Experimental analysis of thin vapor chamber with composite wick structure under different cooling conditions

In this work, two types of thin vapor chambers, namely, copper foam vapor chamber (CFVC) and copper mesh vapor chamber (CMVC), are developed to enhance the thermal performance of vapor chambers for cooling high heat flux electronic devices. The evaporator wick is a composite wick of sintered copper powder-mesh with multi-artery structures made of several sintered powder bars on a thin evaporator zone. The condenser wicks for CFVC and CMVC are copper foam wick and 3-layer 200 mesh wick, respectively. A water-cooled testing system is set up to investigate the thermal performance of the vapor chamber.

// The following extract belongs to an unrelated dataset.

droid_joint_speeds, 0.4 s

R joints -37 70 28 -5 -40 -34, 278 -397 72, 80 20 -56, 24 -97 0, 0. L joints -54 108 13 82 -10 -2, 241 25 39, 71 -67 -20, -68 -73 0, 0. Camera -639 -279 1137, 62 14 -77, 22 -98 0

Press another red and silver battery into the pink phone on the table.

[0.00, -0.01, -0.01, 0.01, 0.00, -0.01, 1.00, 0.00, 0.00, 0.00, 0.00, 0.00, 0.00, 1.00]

The characteristic parameters, including the temperature distribution, thermal resistance, filling ratio and critical heat flux (CHF) of vapor chambers are studied. The results indicate that the thermal performance of the vapor chamber is significantly affected by the cooling water temperature. At cooling water temperatures of 50 and 30 °C, the CHF of the CFVC can reach 180 W/cm2, which is increased by 100–200% compared to that of the CMVC. The CFVC exhibits a better heat transfer performance and adaptability to the cooling water temperature, given that the copper foam wick has a larger capillary performance parameter and a smaller contact thermal resistance.